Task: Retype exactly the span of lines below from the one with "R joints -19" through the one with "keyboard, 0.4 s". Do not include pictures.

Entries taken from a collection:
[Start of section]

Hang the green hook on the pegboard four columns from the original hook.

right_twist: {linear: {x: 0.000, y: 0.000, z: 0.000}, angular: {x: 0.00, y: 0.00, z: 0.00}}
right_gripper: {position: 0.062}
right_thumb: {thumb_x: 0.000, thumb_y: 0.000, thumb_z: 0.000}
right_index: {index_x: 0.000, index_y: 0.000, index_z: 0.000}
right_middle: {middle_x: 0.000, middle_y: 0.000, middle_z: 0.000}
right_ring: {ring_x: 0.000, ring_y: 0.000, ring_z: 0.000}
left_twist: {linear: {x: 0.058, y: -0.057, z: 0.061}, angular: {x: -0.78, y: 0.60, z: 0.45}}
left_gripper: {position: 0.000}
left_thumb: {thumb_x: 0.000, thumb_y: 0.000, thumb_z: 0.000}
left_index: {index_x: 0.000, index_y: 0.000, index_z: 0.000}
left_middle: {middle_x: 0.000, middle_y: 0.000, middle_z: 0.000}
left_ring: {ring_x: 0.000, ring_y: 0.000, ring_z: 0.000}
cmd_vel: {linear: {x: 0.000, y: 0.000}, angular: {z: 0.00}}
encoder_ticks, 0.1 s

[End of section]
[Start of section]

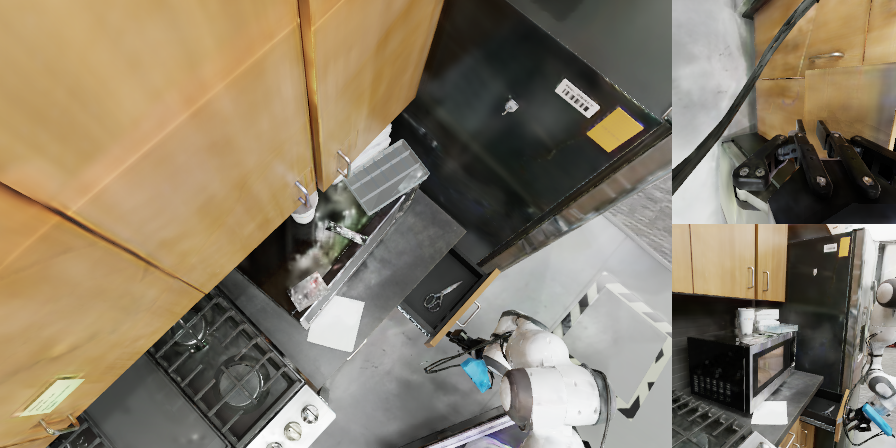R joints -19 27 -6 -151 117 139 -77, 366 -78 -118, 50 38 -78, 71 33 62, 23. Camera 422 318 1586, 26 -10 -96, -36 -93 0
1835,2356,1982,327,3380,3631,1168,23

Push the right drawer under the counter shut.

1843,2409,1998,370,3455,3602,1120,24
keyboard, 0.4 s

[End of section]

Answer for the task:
R joints -19 27 -6 -151 117 139 -77, 366 -78 -118, 50 38 -78, 71 33 62, 23. Camera 422 318 1586, 26 -10 -96, -36 -93 0
1835,2356,1982,327,3380,3631,1168,23

Push the right drawer under the counter shut.

1843,2409,1998,370,3455,3602,1120,24
keyboard, 0.4 s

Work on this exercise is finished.